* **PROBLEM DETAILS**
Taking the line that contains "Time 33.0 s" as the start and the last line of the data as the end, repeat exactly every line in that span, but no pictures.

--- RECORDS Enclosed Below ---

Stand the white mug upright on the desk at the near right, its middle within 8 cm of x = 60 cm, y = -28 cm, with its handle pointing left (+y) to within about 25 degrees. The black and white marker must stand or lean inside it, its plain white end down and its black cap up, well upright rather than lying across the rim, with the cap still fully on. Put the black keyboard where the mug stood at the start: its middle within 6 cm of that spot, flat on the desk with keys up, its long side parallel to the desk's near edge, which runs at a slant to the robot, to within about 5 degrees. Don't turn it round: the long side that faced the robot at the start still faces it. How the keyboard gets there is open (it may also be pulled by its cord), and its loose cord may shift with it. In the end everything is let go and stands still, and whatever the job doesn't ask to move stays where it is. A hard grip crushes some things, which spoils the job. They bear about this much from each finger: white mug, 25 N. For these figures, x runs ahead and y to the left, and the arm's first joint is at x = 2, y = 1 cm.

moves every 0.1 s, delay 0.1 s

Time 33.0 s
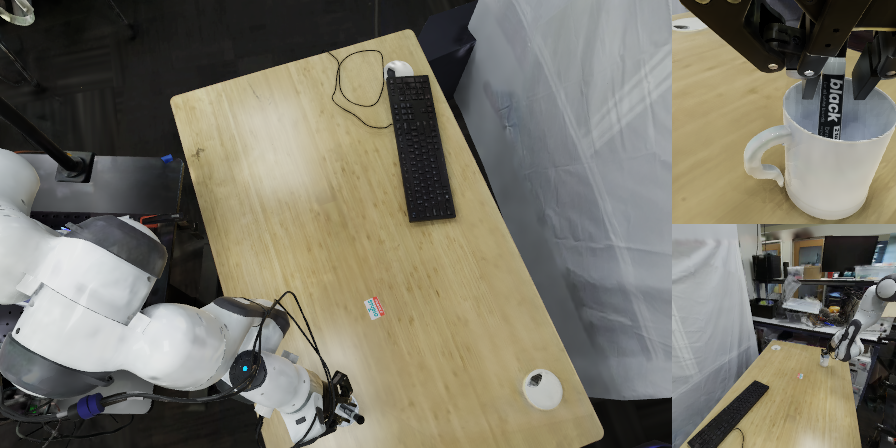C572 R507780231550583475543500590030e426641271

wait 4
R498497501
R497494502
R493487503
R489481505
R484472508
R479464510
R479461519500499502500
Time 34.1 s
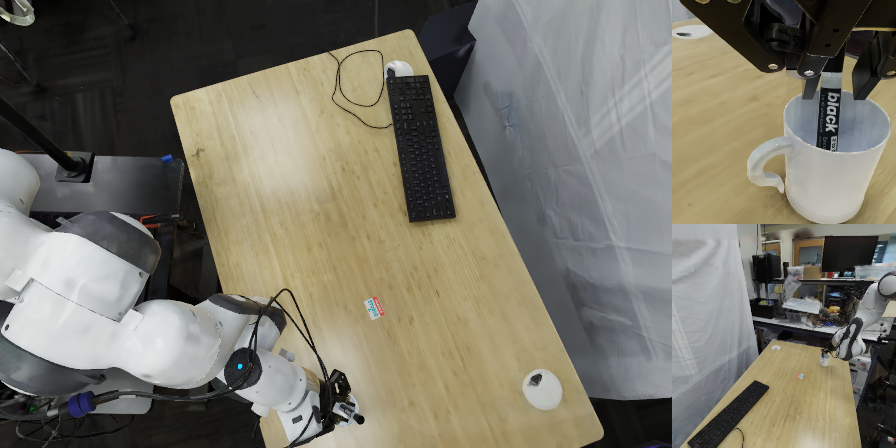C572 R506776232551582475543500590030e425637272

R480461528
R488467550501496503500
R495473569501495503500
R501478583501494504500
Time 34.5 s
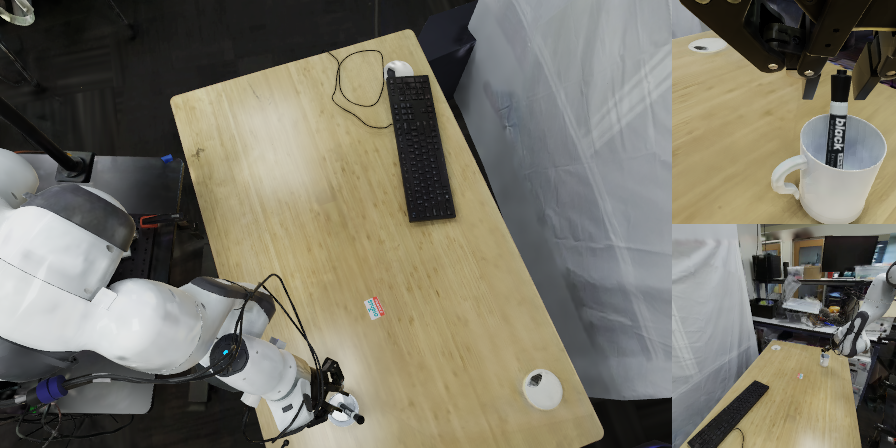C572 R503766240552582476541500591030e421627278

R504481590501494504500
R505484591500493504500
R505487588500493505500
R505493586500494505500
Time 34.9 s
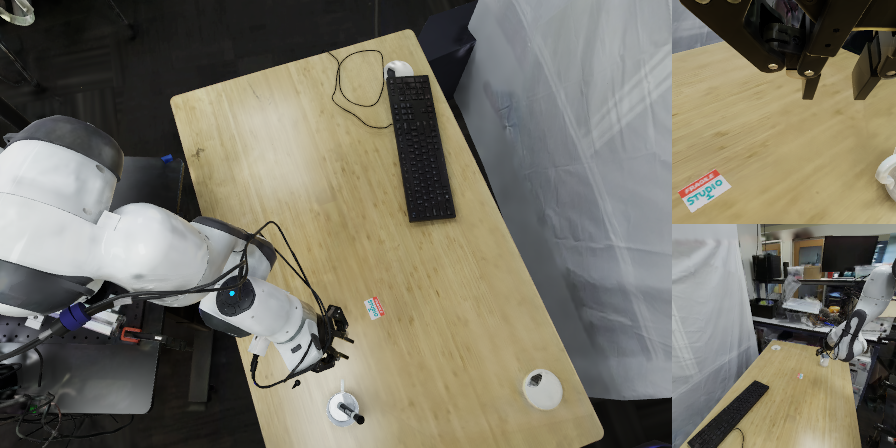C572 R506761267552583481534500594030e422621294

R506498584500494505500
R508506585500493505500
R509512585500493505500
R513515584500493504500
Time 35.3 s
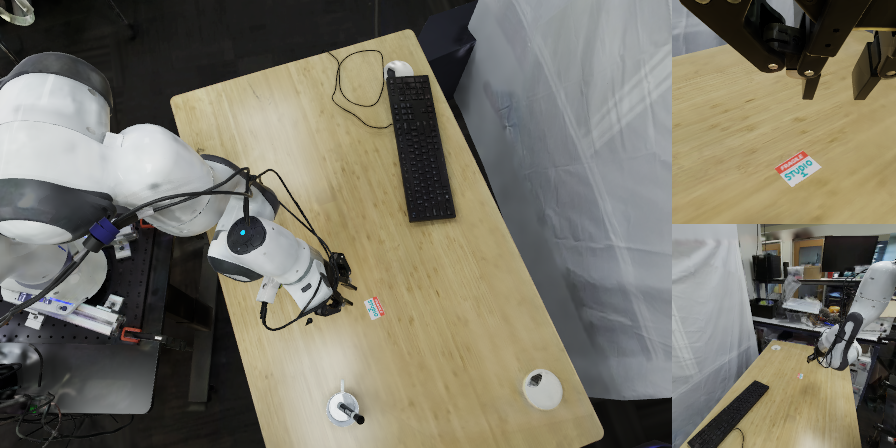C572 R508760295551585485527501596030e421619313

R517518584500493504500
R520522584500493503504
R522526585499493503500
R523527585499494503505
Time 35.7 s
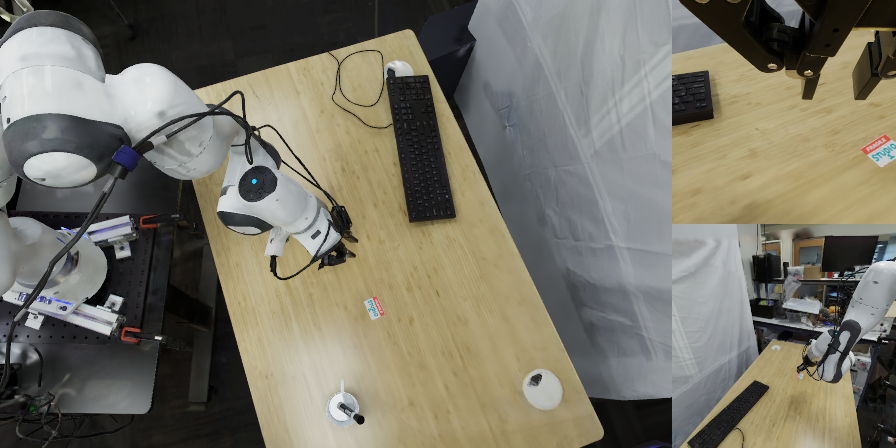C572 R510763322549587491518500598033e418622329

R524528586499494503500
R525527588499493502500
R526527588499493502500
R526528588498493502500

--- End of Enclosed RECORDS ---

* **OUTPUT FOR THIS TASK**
Time 33.0 s
C572 R507780231550583475543500590030e426641271

wait 4
R498497501
R497494502
R493487503
R489481505
R484472508
R479464510
R479461519500499502500
Time 34.1 s
C572 R506776232551582475543500590030e425637272

R480461528
R488467550501496503500
R495473569501495503500
R501478583501494504500
Time 34.5 s
C572 R503766240552582476541500591030e421627278

R504481590501494504500
R505484591500493504500
R505487588500493505500
R505493586500494505500
Time 34.9 s
C572 R506761267552583481534500594030e422621294

R506498584500494505500
R508506585500493505500
R509512585500493505500
R513515584500493504500
Time 35.3 s
C572 R508760295551585485527501596030e421619313

R517518584500493504500
R520522584500493503504
R522526585499493503500
R523527585499494503505
Time 35.7 s
C572 R510763322549587491518500598033e418622329

R524528586499494503500
R525527588499493502500
R526527588499493502500
R526528588498493502500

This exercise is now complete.